There's also a perplexing contradiction that I noticed in The Sex Chronicles which is even more pronounced here. So many of Zane's characters seem so unapologetic about cheating on their men, having sex with other women's men, being ruthless about how they "get theirs," or even having sex for money, and yet those same characters insist that they're proverbially not like the other girls in some way or another. They have a wanton appetite for all varieties of sextivities, but they're not "hoes" or "whores" like other people are. They're resentful and hyperaware of being looked down on by women they deem to be prissy, self-righteous, possessive, or not as "uninhibited" as them, but they still take solace in the pettiness of, "Well, I still screwed your man at the end of the day." They have sex for money, but they're not "hookers" like other women who have sex for money. And so on. It's as if Zane has this beautiful mission to provide Black women in the new millennium with a playground to let their horny imaginations run wild, where they can mentally indulge in their desires in a universe that's largely free from concerns about judgment or infection or unwanted pregnancies... and yet, at the same time she feels compelled to reassure those same readers that they're still better than the next woman somehow. To be clear, I am against slut-shaming, but I also can't not notice the hypocrisy here. I'm not arguing that so-called sluts should be shamed or feel shame, I'm saying let the sluts be sluts! If Zane is determined to write sexually liberated women in their full glory and complexity, then why can't these characters proudly own being hoes (or own being perceived as such) without qualification or caveat? I understand that it's rare for people (even fictional ones) to never care what others think, but the defensive and insecure one-upmanship feels out of place in both The Sex Chronicles and Sex Chronicles II. True to life, perhaps, but still out of place.
 
Again, if you need something easy, are already a fan of Zane, or are simply curious like I was, then read this book!
 
Favorite quotes: 
"So imagine that I'm touching you. Imagine that I'm always around, always there for you. Just close your eyes and feel me. Feel my hands all over your body. Feel me inside you. Feel my love surrounding you... Will you try to do that for me?" (93).
 
"I'm not saying he was a manwhore like the guys from Deuce Bigalow when I met him, but he was surely knocking on whoredom's door" (105).
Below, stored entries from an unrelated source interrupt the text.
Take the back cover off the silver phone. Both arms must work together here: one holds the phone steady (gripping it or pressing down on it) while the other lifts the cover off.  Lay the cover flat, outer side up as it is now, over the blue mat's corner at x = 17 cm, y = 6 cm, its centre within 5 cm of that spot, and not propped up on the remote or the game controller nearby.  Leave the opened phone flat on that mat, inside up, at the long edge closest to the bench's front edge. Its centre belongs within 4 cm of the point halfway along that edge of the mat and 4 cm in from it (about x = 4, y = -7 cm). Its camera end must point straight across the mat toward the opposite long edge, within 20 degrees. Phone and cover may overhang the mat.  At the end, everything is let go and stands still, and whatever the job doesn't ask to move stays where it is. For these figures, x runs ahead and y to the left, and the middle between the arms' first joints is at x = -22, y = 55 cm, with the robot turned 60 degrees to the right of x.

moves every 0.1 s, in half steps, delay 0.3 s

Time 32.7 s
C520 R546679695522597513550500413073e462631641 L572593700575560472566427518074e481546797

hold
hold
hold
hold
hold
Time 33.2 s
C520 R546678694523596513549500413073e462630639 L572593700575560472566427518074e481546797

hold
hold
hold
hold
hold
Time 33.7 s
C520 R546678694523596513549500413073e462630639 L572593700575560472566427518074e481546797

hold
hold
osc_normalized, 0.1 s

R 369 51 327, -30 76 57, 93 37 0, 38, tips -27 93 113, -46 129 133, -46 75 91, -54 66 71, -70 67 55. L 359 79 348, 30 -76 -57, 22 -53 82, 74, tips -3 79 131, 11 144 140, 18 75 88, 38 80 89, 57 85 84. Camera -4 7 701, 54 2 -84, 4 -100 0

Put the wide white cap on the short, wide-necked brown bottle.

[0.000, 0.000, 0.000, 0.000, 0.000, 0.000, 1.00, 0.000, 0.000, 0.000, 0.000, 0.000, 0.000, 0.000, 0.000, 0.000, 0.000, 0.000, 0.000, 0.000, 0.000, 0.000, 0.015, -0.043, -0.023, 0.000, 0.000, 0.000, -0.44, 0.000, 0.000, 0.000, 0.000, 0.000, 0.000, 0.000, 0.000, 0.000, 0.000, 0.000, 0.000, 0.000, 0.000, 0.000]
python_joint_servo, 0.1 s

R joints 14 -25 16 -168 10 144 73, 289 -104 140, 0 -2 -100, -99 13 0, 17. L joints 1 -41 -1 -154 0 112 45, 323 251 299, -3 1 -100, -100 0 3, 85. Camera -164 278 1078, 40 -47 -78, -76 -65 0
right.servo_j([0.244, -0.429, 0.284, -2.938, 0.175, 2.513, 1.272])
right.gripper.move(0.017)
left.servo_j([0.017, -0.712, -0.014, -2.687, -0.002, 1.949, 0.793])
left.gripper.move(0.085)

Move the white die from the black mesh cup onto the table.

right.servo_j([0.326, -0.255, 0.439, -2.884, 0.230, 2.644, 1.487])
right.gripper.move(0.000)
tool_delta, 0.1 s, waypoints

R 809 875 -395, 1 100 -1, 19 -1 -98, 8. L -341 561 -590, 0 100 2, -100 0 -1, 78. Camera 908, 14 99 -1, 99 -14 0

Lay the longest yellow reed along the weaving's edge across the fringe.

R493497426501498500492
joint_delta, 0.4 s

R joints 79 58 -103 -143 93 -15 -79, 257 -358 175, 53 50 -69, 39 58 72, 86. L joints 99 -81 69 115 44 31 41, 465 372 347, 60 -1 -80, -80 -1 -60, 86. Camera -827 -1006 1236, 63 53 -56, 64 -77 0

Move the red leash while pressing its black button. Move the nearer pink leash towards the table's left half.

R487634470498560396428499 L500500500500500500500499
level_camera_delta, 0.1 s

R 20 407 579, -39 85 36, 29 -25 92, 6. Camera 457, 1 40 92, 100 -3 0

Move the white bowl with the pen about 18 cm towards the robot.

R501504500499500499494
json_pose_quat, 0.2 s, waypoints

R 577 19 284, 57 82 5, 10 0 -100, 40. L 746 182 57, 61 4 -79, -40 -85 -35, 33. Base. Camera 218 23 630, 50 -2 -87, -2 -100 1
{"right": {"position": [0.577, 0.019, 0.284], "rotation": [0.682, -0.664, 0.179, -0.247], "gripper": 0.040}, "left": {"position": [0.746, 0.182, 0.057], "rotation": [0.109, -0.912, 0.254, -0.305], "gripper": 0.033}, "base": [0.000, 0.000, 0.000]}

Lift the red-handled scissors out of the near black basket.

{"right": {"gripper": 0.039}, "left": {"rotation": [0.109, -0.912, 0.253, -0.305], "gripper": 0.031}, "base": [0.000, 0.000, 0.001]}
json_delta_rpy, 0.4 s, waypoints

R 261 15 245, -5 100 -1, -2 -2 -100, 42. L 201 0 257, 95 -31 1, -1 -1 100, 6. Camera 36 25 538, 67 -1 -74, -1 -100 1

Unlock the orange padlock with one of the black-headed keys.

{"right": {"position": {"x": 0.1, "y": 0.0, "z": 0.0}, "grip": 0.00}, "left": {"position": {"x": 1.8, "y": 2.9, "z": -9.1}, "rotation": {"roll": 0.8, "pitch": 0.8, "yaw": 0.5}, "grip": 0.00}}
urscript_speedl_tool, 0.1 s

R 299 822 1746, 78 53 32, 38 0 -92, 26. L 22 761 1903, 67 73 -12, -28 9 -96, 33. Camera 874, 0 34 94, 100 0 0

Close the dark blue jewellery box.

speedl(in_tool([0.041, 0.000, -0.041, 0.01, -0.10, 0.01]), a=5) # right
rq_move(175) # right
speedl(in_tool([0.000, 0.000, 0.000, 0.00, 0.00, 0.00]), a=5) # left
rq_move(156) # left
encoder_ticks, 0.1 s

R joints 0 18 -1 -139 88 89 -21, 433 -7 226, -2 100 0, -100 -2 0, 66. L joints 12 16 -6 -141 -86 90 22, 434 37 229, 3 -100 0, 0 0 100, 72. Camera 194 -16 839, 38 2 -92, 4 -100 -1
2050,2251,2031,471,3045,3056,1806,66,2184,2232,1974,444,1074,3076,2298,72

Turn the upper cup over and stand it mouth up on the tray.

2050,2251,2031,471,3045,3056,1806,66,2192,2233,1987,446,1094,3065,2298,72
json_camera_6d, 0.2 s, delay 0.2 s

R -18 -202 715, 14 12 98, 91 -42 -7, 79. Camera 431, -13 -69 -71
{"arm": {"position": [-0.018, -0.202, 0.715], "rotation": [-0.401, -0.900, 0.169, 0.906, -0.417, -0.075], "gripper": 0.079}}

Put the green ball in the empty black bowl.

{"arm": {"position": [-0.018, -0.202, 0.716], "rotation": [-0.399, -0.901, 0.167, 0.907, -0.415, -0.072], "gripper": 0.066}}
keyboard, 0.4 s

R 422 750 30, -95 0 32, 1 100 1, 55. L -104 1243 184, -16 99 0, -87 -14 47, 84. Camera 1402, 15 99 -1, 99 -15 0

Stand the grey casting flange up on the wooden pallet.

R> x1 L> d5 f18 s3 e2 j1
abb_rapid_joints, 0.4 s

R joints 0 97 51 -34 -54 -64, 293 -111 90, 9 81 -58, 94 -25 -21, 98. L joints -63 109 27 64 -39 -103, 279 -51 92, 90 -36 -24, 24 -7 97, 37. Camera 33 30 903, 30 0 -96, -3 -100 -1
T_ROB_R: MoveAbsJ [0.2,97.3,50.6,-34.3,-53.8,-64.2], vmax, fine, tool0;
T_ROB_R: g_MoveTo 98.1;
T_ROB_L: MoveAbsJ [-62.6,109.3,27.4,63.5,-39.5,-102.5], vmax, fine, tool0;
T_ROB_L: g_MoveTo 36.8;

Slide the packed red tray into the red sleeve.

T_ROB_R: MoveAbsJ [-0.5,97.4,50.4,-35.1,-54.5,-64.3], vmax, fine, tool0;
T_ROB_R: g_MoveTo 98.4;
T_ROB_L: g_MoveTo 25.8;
"It was like a scene from an old, romantic black-and-white movie, walking off into the bedroom to finish the feelings. The only difference was, we both had innies instead of outies. And what a nice, delicious, scrumptious innie Betty had... It was such a strange and wicked feeling, but I loved it from jump street; having my mouth bursting at the seams with the meat of another woman" (205-206).

"A sister can always fantasize, though, because what happens in a person's private thoughts carries no risk or judgment" (254).